La première de la production d'Elli Papakonstantinou a eu lieu à Mulhouse, en France, au printemps dernier. Il s'agit d'une version moderne de la vieille pièce. C'est un opéra, mais aussi une rave, il y a de la musique pop et un DJ. C'est déroutant pour les gens qui s'attendent à un opéra classique. J'ai discuté avec la metteuse en scène grecque et je lui ai demandé ce qui l'avait motivée dans ce choix.

De toutes les pièces produites depuis 405 av. J.-C., pourquoi as-tu choisi les Bacchantes ?

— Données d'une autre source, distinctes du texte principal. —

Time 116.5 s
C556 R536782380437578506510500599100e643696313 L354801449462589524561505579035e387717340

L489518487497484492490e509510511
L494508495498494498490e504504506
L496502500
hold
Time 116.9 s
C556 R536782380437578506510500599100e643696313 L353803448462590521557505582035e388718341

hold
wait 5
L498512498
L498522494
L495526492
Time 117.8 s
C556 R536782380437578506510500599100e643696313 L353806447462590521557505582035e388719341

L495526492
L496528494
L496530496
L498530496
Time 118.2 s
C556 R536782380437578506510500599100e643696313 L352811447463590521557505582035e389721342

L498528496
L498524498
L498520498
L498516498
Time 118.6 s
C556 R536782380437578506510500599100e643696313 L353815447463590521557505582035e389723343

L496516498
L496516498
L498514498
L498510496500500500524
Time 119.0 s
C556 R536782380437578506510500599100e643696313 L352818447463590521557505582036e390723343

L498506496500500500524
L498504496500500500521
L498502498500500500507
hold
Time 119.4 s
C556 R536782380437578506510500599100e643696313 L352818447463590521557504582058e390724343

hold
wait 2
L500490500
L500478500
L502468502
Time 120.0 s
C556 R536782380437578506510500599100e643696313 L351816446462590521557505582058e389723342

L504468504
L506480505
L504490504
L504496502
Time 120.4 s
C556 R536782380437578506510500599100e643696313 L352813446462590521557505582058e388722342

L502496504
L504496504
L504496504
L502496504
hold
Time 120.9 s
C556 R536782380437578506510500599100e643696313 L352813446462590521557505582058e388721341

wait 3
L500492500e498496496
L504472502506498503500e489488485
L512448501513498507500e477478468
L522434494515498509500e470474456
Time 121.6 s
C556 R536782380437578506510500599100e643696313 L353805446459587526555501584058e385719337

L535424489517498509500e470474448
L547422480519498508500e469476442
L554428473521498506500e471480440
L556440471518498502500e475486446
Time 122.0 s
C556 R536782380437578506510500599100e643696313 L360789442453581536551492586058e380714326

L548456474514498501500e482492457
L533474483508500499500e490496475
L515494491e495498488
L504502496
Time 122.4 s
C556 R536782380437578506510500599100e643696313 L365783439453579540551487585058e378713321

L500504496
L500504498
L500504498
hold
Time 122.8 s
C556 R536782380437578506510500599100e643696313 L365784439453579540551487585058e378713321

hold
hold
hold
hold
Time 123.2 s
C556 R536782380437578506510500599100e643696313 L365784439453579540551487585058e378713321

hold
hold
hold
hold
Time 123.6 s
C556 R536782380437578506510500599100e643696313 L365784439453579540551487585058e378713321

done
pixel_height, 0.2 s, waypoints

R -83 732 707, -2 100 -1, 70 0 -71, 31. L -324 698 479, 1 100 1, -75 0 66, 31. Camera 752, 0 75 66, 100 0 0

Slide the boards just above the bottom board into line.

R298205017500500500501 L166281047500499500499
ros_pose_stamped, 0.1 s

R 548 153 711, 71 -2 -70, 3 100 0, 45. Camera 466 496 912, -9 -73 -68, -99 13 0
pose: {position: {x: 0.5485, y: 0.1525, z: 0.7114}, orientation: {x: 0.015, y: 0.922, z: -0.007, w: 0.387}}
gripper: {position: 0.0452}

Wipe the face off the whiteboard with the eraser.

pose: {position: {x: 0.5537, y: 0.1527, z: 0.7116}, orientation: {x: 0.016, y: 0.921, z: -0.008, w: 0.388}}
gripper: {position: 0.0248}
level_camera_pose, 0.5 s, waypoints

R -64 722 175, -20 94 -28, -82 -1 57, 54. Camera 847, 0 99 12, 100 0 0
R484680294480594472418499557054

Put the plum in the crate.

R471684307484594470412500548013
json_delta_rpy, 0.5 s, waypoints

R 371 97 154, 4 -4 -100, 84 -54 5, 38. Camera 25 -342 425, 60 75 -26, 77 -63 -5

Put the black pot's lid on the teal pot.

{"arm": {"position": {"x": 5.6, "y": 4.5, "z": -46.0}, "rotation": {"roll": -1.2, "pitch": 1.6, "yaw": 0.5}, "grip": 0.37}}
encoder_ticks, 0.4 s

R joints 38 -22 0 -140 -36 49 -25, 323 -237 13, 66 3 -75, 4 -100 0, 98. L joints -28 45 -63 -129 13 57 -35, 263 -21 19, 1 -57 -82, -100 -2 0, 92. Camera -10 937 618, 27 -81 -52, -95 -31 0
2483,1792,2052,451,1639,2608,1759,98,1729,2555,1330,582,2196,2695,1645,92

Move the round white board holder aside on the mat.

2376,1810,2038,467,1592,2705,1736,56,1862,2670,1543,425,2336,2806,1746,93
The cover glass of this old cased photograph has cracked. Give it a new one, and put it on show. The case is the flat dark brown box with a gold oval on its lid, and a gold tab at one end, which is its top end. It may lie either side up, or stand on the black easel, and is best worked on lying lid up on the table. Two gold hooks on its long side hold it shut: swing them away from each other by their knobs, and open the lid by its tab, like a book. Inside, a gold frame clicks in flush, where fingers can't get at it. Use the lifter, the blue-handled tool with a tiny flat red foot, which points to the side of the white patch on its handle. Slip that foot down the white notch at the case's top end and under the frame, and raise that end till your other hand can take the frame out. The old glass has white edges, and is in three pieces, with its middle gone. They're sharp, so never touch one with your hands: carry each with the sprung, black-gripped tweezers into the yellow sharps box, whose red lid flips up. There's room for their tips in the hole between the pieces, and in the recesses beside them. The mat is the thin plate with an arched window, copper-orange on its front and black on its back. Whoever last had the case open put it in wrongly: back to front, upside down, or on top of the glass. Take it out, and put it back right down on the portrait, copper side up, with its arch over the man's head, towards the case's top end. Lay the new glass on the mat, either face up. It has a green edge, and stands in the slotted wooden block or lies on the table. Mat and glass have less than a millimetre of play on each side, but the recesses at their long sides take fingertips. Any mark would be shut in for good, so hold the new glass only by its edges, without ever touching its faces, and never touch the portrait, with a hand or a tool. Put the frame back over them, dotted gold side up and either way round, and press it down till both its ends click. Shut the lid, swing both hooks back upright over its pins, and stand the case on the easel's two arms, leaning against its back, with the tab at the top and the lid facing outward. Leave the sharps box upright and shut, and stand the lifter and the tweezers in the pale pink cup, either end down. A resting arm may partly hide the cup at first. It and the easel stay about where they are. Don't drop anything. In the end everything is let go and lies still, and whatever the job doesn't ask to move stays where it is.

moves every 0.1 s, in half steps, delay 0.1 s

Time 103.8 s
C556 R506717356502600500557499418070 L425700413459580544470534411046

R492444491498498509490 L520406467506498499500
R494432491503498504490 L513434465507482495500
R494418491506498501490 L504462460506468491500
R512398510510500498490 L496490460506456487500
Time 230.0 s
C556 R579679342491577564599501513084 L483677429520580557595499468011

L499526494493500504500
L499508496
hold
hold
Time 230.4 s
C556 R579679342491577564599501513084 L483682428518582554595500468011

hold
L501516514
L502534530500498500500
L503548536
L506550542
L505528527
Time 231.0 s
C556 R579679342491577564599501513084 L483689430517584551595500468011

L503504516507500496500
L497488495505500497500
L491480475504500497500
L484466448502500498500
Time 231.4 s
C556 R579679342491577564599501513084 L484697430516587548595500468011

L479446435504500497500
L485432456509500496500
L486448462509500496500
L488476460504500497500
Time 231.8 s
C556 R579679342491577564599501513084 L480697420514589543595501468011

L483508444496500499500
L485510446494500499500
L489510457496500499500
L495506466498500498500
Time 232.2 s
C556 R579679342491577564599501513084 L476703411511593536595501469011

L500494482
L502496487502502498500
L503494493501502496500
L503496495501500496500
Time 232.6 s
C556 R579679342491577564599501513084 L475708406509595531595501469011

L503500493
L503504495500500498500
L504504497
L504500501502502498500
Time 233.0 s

'Je voulais faire une pièce sur le politiquement correct et ce qui se passe dans notre monde avec le micro-étiquetage et le mouvement MeToo. Je m'intéresse beaucoup aux mythes. Non seulement à la mythologie classique, mais aussi à la façon dont nous continuons à créer de telles histoires. C'est ainsi que sont créés les mythes nationaux. Cette combinaison de mythes anciens et modernes se retrouve très bien dans l'histoire ; du dieu Dionysos et de ce qu'il montre à propos de la queerness.'

Friedrich Nietzsche

'Il faut que tu saches qu'Euripide a écrit cette pièce après son exil d'Athènes. Il était donc libre de commenter la rationalité apollinienne qui prévalait à Athènes.'

Rationalité apollinienne ? Elli Papakonstantinou fait ainsi référence à un concept du philosophe allemand Friedrich Nietzsche. Nietzsche a opposé l'apollinien au dionysiaque, du nom du dieu grec Dionysos, dieu du vin, de l'extase et des émotions débridées. L'apollinien représente la clarté, l'ordre, la logique et la discipline intellectuelle. Dionysos est là pour le chaos, l'émotion, l'intuition et l'irrationnel.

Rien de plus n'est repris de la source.